Trois éléments majeurs : tout d’abord, les liens économiques. Il ne faut pas oublier que le premier traité de libre-échange est signé entre la France de Napoléon III et le Royaume-Uni de la reine Victoria. Ces liens sont anciens et n’ont cessé de s’approfondir. D’ailleurs, en suivant les craintes exprimées autour du Brexit, tout le monde a plutôt craint un ralentissement, une gêne, pour les échanges, plutôt qu’un blocage complet. Il faut d’ailleurs se rappeler qu’au pire du pire, la France et le Royaume-Uni restent tous deux membres de l’OMC. Dans ce cadre, je vois mal les Britanniques renoncer de bonne grâce à la manne que représente le tourisme français à Londres et ailleurs dans les îles de Sa Gracieuse Majesté.

Ensuite, les liens humains. Il y a de très nombreux Français installés au Royaume-Uni et de très nombreux Britanniques sur le territoire français. Je ne vois pas une grande expulsion réciproque se faire. Et même si cette expulsion devait avoir lieu, je ne doute pas que, du côté français tout au moins, la France accepte comme citoyens français des Britanniques en rupture de ban avec leur pays choisissant de s’isoler. L’histoire franco-anglaise est de fait tellement longue et intriquée qu’un Britannique peut facilement adopter une identité française, et inversement d’ailleurs.

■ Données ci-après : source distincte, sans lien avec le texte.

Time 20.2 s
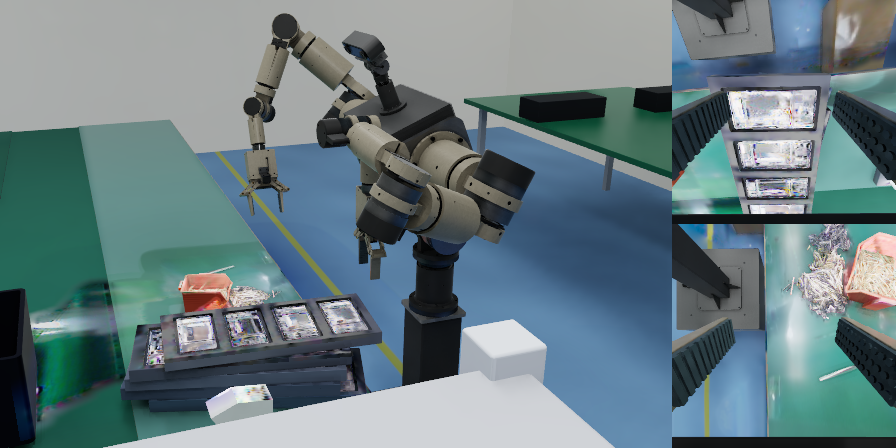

Enfin, les liens stratégiques, militaires. Même en cas de Brexit, la France et le Royaume-Uni resteront de vieux alliés. Certes chacun étale désormais plus ses faiblesses que ses forces, mais, tout de même, ce sont les deux pays du continent européen qui disposent de l'arme nucléaire et de forces conventionnelles à peu près en état de combattre si nécessaire.

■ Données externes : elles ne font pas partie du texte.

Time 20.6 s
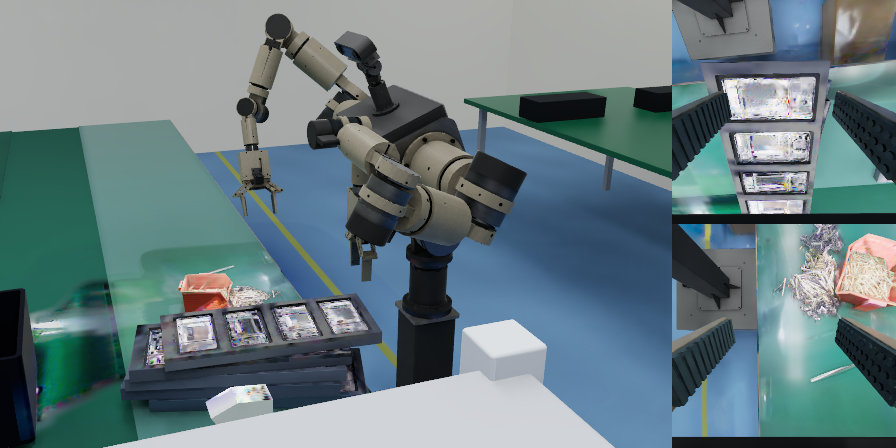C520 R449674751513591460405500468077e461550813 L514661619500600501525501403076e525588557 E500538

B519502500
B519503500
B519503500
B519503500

N'a-t-on pas trop tendance à surestimer le "couple franco-allemand" d'un côté et à sous-estimer le couple « franco-britannique » de l'autre ?

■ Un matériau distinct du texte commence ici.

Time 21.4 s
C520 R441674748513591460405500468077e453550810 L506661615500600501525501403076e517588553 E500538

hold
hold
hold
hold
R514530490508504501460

Oui, mais si j’ose dire, c’est un peu la différence entre le mariage et l’amitié. Le « couple franco-allemand » fait partie du cœur même de la construction européenne dès les années 1950. C’est l’une des raisons d’être de toutes ces institutions communautaires que d’étouffer dans l’œuf les futurs conflits entre une Allemagne de l’Ouest qui se rebâtit et les autres pays ouest-européens dont la France. Aujourd’hui, ce mariage de raison est miné par la divergence de vue sur la manière de gérer la zone Euro : les Français veulent plus de communautaire et les Allemands veulent rester chacun avec son budget.

Au contraire, le couple « franco-britannique » n’a jamais eu une grande importance pour impulser les avancées européenne, parce que les Britanniques se sont trouvés souvent seuls contre tous les autres Européens dont la France,  ou inversement ont réussi à dégager une majorité contre les idées françaises. Mais, comme les Britanniques ont eu l’immense sagesse de ne pas rentrer dans la zone Euro, suite à la crise de change de 1992, ils s’épargnent tous les conflits possibles à ce sujet avec les autres pays, dont la France. L’amitié peut donc se renforcer. C’est un peu triste à dire, mais l’absence de conflit de fond, et donc l’amitié franco-britannique, tient en effet  largement à cette bonne idée des Britanniques de ne pas être dans l’Euro. S’ils avaient été dans l’Euro, ces mêmes Britanniques auraient exigé de tous les autres pays de la zone Euro, dont la France, que l’on gère la zone Euro en fonction des nécessités de la City. Cela aurait été sans doute difficile. David Cameron, le Premier Ministre britannique, pendant la crise de la zone Euro, s’est en plus bien gardé de jeter de l’huile sur le feu aux moments cruciaux. Il aurait sans doute pu, avec l’aide de la City, faire chavirer le navire de l’Euro, mais il s’est montré au final bon camarade.

La raison pour laquelle le couple « franco-britannique » n’a jamais eu l’importance qu’il aurait pu avoir dans l’histoire européenne est que dès le départ les gouvernants britanniques ont été beaucoup plus prudents dans leur approche de l’intégration européenne, parce qu’ils ont toujours été dans une réflexion pessimiste sur les possibilités réelles d’un fédéralisme européen.  Ils se sont ralliés dans les années 1970 à un projet qui n’était pas le leur, et le Brexit s’explique largement par cette réticence initiale qui est restée inscrite dans les esprits.